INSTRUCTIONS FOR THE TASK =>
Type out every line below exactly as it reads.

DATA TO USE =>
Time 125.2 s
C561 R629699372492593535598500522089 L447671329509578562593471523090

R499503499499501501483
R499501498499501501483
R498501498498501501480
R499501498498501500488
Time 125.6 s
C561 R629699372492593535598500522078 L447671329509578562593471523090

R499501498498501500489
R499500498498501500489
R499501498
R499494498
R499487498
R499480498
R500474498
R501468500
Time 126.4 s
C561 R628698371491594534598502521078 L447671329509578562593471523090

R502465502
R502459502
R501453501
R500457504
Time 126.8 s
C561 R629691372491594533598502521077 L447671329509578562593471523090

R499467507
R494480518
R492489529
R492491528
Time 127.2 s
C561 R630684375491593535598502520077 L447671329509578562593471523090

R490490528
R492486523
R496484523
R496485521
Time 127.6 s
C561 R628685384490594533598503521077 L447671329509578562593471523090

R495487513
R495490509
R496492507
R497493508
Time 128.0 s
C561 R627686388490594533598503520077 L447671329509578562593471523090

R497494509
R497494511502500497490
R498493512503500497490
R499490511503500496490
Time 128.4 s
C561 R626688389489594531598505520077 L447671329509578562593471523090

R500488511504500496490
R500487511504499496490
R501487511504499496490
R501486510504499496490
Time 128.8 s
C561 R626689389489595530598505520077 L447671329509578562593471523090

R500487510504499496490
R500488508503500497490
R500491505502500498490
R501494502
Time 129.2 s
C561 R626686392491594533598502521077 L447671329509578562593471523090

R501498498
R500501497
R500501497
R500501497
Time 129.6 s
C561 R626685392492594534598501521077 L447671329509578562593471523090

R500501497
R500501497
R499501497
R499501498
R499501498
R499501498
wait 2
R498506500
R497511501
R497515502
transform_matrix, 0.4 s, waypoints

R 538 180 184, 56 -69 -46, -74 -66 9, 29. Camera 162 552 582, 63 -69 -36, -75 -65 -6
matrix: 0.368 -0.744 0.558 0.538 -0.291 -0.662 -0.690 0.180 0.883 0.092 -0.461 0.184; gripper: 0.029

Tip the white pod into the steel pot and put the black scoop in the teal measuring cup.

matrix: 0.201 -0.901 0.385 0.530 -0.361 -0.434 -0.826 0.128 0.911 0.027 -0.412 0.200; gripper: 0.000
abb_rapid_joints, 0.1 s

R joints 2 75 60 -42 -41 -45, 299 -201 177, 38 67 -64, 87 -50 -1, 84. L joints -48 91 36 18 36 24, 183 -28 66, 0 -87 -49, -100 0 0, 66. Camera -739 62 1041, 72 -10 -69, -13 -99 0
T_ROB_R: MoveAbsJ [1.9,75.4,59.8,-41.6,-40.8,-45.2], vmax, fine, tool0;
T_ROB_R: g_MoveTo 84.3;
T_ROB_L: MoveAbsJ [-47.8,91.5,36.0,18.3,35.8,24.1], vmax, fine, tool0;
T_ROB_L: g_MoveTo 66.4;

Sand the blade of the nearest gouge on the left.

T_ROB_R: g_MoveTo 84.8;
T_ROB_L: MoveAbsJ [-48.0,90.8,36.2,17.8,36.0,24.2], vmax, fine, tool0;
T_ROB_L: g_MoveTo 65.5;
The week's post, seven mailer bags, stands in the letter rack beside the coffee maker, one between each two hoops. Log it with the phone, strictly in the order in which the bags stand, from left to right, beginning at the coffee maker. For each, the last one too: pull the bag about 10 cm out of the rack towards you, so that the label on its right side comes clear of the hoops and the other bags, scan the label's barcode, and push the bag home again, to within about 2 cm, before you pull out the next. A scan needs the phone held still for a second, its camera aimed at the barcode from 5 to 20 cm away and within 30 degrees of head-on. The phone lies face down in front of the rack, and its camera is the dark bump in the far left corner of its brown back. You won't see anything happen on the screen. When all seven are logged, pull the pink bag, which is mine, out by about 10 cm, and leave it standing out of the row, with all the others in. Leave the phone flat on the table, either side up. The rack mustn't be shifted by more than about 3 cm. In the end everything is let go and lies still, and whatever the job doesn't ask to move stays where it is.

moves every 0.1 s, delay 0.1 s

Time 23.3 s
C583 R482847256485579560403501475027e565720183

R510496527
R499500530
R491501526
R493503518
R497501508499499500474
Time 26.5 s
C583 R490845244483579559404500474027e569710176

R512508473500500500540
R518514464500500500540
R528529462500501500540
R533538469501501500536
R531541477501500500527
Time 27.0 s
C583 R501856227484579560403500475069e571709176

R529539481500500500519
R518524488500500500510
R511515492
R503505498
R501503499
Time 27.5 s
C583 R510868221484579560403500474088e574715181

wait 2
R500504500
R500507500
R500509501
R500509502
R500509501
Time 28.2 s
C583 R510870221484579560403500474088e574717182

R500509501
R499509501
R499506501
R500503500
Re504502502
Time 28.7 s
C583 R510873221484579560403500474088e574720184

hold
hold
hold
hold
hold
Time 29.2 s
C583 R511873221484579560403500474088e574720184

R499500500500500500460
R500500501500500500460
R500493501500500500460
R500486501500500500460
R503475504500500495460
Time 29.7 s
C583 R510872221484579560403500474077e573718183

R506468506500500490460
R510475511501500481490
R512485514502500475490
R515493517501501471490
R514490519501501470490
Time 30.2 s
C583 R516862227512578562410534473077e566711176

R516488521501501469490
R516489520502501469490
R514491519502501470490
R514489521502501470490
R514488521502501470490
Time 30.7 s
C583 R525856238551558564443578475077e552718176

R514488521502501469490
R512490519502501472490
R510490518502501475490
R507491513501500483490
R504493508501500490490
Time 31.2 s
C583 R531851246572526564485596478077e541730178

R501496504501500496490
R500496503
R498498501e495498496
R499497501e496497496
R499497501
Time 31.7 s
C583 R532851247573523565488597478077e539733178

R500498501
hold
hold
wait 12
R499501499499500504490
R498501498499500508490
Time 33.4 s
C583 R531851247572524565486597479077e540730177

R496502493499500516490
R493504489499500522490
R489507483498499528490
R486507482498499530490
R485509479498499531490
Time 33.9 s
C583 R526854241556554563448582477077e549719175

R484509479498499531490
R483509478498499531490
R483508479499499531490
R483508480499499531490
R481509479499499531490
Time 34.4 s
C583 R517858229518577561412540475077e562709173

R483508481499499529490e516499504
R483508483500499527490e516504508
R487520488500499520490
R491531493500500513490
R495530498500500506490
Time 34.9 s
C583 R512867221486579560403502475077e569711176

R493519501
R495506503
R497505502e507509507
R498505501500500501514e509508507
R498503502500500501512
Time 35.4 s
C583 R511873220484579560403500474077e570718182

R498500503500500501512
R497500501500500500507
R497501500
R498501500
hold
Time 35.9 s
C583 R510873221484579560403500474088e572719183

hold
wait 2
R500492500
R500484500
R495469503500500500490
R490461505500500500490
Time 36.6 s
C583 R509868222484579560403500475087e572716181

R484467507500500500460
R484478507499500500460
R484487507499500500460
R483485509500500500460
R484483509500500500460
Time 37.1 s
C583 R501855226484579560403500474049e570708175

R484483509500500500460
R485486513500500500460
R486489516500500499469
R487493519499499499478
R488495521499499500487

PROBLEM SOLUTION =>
Time 125.2 s
C561 R629699372492593535598500522089 L447671329509578562593471523090

R499503499499501501483
R499501498499501501483
R498501498498501501480
R499501498498501500488
Time 125.6 s
C561 R629699372492593535598500522078 L447671329509578562593471523090

R499501498498501500489
R499500498498501500489
R499501498
R499494498
R499487498
R499480498
R500474498
R501468500
Time 126.4 s
C561 R628698371491594534598502521078 L447671329509578562593471523090

R502465502
R502459502
R501453501
R500457504
Time 126.8 s
C561 R629691372491594533598502521077 L447671329509578562593471523090

R499467507
R494480518
R492489529
R492491528
Time 127.2 s
C561 R630684375491593535598502520077 L447671329509578562593471523090

R490490528
R492486523
R496484523
R496485521
Time 127.6 s
C561 R628685384490594533598503521077 L447671329509578562593471523090

R495487513
R495490509
R496492507
R497493508
Time 128.0 s
C561 R627686388490594533598503520077 L447671329509578562593471523090

R497494509
R497494511502500497490
R498493512503500497490
R499490511503500496490
Time 128.4 s
C561 R626688389489594531598505520077 L447671329509578562593471523090

R500488511504500496490
R500487511504499496490
R501487511504499496490
R501486510504499496490
Time 128.8 s
C561 R626689389489595530598505520077 L447671329509578562593471523090

R500487510504499496490
R500488508503500497490
R500491505502500498490
R501494502
Time 129.2 s
C561 R626686392491594533598502521077 L447671329509578562593471523090

R501498498
R500501497
R500501497
R500501497
Time 129.6 s
C561 R626685392492594534598501521077 L447671329509578562593471523090

R500501497
R500501497
R499501497
R499501498
R499501498
R499501498
wait 2
R498506500
R497511501
R497515502
transform_matrix, 0.4 s, waypoints

R 538 180 184, 56 -69 -46, -74 -66 9, 29. Camera 162 552 582, 63 -69 -36, -75 -65 -6
matrix: 0.368 -0.744 0.558 0.538 -0.291 -0.662 -0.690 0.180 0.883 0.092 -0.461 0.184; gripper: 0.029

Tip the white pod into the steel pot and put the black scoop in the teal measuring cup.

matrix: 0.201 -0.901 0.385 0.530 -0.361 -0.434 -0.826 0.128 0.911 0.027 -0.412 0.200; gripper: 0.000
abb_rapid_joints, 0.1 s

R joints 2 75 60 -42 -41 -45, 299 -201 177, 38 67 -64, 87 -50 -1, 84. L joints -48 91 36 18 36 24, 183 -28 66, 0 -87 -49, -100 0 0, 66. Camera -739 62 1041, 72 -10 -69, -13 -99 0
T_ROB_R: MoveAbsJ [1.9,75.4,59.8,-41.6,-40.8,-45.2], vmax, fine, tool0;
T_ROB_R: g_MoveTo 84.3;
T_ROB_L: MoveAbsJ [-47.8,91.5,36.0,18.3,35.8,24.1], vmax, fine, tool0;
T_ROB_L: g_MoveTo 66.4;

Sand the blade of the nearest gouge on the left.

T_ROB_R: g_MoveTo 84.8;
T_ROB_L: MoveAbsJ [-48.0,90.8,36.2,17.8,36.0,24.2], vmax, fine, tool0;
T_ROB_L: g_MoveTo 65.5;
The week's post, seven mailer bags, stands in the letter rack beside the coffee maker, one between each two hoops. Log it with the phone, strictly in the order in which the bags stand, from left to right, beginning at the coffee maker. For each, the last one too: pull the bag about 10 cm out of the rack towards you, so that the label on its right side comes clear of the hoops and the other bags, scan the label's barcode, and push the bag home again, to within about 2 cm, before you pull out the next. A scan needs the phone held still for a second, its camera aimed at the barcode from 5 to 20 cm away and within 30 degrees of head-on. The phone lies face down in front of the rack, and its camera is the dark bump in the far left corner of its brown back. You won't see anything happen on the screen. When all seven are logged, pull the pink bag, which is mine, out by about 10 cm, and leave it standing out of the row, with all the others in. Leave the phone flat on the table, either side up. The rack mustn't be shifted by more than about 3 cm. In the end everything is let go and lies still, and whatever the job doesn't ask to move stays where it is.

moves every 0.1 s, delay 0.1 s

Time 23.3 s
C583 R482847256485579560403501475027e565720183

R510496527
R499500530
R491501526
R493503518
R497501508499499500474
Time 26.5 s
C583 R490845244483579559404500474027e569710176

R512508473500500500540
R518514464500500500540
R528529462500501500540
R533538469501501500536
R531541477501500500527
Time 27.0 s
C583 R501856227484579560403500475069e571709176

R529539481500500500519
R518524488500500500510
R511515492
R503505498
R501503499
Time 27.5 s
C583 R510868221484579560403500474088e574715181

wait 2
R500504500
R500507500
R500509501
R500509502
R500509501
Time 28.2 s
C583 R510870221484579560403500474088e574717182

R500509501
R499509501
R499506501
R500503500
Re504502502
Time 28.7 s
C583 R510873221484579560403500474088e574720184

hold
hold
hold
hold
hold
Time 29.2 s
C583 R511873221484579560403500474088e574720184

R499500500500500500460
R500500501500500500460
R500493501500500500460
R500486501500500500460
R503475504500500495460
Time 29.7 s
C583 R510872221484579560403500474077e573718183

R506468506500500490460
R510475511501500481490
R512485514502500475490
R515493517501501471490
R514490519501501470490
Time 30.2 s
C583 R516862227512578562410534473077e566711176

R516488521501501469490
R516489520502501469490
R514491519502501470490
R514489521502501470490
R514488521502501470490
Time 30.7 s
C583 R525856238551558564443578475077e552718176

R514488521502501469490
R512490519502501472490
R510490518502501475490
R507491513501500483490
R504493508501500490490
Time 31.2 s
C583 R531851246572526564485596478077e541730178

R501496504501500496490
R500496503
R498498501e495498496
R499497501e496497496
R499497501
Time 31.7 s
C583 R532851247573523565488597478077e539733178

R500498501
hold
hold
wait 12
R499501499499500504490
R498501498499500508490
Time 33.4 s
C583 R531851247572524565486597479077e540730177

R496502493499500516490
R493504489499500522490
R489507483498499528490
R486507482498499530490
R485509479498499531490
Time 33.9 s
C583 R526854241556554563448582477077e549719175

R484509479498499531490
R483509478498499531490
R483508479499499531490
R483508480499499531490
R481509479499499531490
Time 34.4 s
C583 R517858229518577561412540475077e562709173

R483508481499499529490e516499504
R483508483500499527490e516504508
R487520488500499520490
R491531493500500513490
R495530498500500506490
Time 34.9 s
C583 R512867221486579560403502475077e569711176

R493519501
R495506503
R497505502e507509507
R498505501500500501514e509508507
R498503502500500501512
Time 35.4 s
C583 R511873220484579560403500474077e570718182

R498500503500500501512
R497500501500500500507
R497501500
R498501500
hold
Time 35.9 s
C583 R510873221484579560403500474088e572719183

hold
wait 2
R500492500
R500484500
R495469503500500500490
R490461505500500500490
Time 36.6 s
C583 R509868222484579560403500475087e572716181

R484467507500500500460
R484478507499500500460
R484487507499500500460
R483485509500500500460
R484483509500500500460
Time 37.1 s
C583 R501855226484579560403500474049e570708175

R484483509500500500460
R485486513500500500460
R486489516500500499469
R487493519499499499478
R488495521499499500487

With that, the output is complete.